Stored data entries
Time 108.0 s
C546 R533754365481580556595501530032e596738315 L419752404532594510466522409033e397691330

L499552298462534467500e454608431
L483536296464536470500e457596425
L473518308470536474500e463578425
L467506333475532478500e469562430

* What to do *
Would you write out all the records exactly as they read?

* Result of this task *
Time 108.0 s
C546 R533754365481580556595501530032e596738315 L419752404532594510466522409033e397691330

L499552298462534467500e454608431
L483536296464536470500e457596425
L473518308470536474500e463578425
L467506333475532478500e469562430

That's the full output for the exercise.